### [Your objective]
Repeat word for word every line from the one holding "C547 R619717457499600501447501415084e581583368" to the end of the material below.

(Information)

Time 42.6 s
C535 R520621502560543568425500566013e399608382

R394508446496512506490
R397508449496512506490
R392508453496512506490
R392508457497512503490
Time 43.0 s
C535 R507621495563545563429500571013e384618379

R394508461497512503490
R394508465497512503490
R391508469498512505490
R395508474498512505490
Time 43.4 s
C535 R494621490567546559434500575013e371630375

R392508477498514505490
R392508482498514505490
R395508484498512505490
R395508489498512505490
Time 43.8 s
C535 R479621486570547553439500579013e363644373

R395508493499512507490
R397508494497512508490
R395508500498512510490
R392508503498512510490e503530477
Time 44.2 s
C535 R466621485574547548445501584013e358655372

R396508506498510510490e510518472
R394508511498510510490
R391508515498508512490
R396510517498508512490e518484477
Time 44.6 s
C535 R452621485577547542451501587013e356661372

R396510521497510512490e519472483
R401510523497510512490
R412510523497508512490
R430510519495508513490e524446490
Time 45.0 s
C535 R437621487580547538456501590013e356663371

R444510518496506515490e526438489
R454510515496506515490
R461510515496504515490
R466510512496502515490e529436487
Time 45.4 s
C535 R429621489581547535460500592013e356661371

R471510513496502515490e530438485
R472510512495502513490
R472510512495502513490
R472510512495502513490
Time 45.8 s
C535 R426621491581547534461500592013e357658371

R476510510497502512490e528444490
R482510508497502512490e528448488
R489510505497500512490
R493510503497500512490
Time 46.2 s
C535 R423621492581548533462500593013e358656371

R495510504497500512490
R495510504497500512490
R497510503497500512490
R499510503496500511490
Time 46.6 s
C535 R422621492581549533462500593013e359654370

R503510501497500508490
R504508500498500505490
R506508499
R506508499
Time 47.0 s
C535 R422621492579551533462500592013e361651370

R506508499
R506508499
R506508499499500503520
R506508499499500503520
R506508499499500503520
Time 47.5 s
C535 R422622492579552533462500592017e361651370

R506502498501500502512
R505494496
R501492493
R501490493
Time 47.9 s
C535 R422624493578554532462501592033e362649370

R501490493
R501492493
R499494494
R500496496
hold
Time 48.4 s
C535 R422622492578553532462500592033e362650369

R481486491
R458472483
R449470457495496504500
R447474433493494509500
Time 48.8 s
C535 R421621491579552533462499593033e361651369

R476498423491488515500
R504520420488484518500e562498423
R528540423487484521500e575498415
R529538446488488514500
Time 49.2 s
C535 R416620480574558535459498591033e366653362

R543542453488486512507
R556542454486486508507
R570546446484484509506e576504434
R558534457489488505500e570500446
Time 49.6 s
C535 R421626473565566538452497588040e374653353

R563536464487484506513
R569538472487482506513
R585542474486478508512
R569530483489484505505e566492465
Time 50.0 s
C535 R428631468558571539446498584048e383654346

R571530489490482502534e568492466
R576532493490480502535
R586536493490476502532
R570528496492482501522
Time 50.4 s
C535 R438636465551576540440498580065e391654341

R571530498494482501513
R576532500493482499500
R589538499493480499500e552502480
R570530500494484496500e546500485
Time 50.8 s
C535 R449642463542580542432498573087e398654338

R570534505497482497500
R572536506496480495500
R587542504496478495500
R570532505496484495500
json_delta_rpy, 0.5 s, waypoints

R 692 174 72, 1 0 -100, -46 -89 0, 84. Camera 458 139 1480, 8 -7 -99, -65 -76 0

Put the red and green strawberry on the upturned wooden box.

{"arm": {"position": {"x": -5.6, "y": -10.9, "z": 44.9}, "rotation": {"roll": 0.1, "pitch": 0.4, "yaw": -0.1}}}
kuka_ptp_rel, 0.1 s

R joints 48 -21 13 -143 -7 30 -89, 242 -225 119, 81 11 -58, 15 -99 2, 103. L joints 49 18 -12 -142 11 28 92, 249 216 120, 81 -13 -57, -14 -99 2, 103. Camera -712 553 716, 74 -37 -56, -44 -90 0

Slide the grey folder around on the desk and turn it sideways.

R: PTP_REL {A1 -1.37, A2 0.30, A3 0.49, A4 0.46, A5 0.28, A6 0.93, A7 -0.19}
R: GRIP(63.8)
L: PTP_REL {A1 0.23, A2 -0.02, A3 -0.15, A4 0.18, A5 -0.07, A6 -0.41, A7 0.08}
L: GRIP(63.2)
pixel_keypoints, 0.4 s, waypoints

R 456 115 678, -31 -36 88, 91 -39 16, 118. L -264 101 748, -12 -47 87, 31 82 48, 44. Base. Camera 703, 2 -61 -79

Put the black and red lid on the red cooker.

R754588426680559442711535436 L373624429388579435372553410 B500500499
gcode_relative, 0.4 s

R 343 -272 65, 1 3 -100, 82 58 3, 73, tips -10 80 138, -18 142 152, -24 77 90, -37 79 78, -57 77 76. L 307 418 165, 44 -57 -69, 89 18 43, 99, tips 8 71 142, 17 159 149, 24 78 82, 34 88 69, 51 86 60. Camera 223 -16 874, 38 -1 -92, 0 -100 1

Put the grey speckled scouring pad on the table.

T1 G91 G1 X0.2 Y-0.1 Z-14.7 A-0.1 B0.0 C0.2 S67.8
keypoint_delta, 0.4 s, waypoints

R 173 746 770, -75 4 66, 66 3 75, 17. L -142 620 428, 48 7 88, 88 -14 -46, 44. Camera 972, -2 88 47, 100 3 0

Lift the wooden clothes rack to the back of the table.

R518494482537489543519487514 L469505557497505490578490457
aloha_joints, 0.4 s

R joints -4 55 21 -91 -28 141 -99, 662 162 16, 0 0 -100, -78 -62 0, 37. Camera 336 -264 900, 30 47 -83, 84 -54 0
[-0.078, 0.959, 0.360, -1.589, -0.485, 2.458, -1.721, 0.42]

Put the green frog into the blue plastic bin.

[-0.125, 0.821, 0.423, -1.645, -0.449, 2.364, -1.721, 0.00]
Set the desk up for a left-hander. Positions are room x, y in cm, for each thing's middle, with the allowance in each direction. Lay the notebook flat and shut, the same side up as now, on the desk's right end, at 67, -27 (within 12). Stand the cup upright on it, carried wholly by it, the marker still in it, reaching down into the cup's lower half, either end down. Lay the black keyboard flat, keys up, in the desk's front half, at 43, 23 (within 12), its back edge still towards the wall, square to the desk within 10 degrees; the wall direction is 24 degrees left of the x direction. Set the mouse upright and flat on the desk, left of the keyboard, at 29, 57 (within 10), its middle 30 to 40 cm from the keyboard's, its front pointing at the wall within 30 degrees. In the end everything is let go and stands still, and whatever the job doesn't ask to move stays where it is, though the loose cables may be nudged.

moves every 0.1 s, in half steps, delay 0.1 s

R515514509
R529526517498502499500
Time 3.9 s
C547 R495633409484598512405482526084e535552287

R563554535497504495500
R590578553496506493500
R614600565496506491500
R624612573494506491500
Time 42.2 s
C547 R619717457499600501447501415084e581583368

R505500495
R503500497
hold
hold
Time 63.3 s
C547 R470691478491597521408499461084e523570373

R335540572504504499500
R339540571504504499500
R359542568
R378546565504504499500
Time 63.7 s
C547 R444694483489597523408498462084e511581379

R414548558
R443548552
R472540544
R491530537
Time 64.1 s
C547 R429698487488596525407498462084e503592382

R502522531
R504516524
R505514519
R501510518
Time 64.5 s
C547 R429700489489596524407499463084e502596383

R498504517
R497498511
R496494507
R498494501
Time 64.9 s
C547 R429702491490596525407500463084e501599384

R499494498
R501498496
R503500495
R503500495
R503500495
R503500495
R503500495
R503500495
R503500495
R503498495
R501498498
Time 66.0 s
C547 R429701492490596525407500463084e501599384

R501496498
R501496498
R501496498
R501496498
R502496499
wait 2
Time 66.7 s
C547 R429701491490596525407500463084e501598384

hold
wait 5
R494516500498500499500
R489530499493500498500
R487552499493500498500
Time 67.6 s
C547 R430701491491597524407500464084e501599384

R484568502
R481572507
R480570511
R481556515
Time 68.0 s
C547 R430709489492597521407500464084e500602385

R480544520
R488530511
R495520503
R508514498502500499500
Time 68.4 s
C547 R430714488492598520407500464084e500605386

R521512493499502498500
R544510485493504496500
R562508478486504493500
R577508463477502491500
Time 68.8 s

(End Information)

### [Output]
C547 R619717457499600501447501415084e581583368

R505500495
R503500497
hold
hold
Time 63.3 s
C547 R470691478491597521408499461084e523570373

R335540572504504499500
R339540571504504499500
R359542568
R378546565504504499500
Time 63.7 s
C547 R444694483489597523408498462084e511581379

R414548558
R443548552
R472540544
R491530537
Time 64.1 s
C547 R429698487488596525407498462084e503592382

R502522531
R504516524
R505514519
R501510518
Time 64.5 s
C547 R429700489489596524407499463084e502596383

R498504517
R497498511
R496494507
R498494501
Time 64.9 s
C547 R429702491490596525407500463084e501599384

R499494498
R501498496
R503500495
R503500495
R503500495
R503500495
R503500495
R503500495
R503500495
R503498495
R501498498
Time 66.0 s
C547 R429701492490596525407500463084e501599384

R501496498
R501496498
R501496498
R501496498
R502496499
wait 2
Time 66.7 s
C547 R429701491490596525407500463084e501598384

hold
wait 5
R494516500498500499500
R489530499493500498500
R487552499493500498500
Time 67.6 s
C547 R430701491491597524407500464084e501599384

R484568502
R481572507
R480570511
R481556515
Time 68.0 s
C547 R430709489492597521407500464084e500602385

R480544520
R488530511
R495520503
R508514498502500499500
Time 68.4 s
C547 R430714488492598520407500464084e500605386

R521512493499502498500
R544510485493504496500
R562508478486504493500
R577508463477502491500
Time 68.8 s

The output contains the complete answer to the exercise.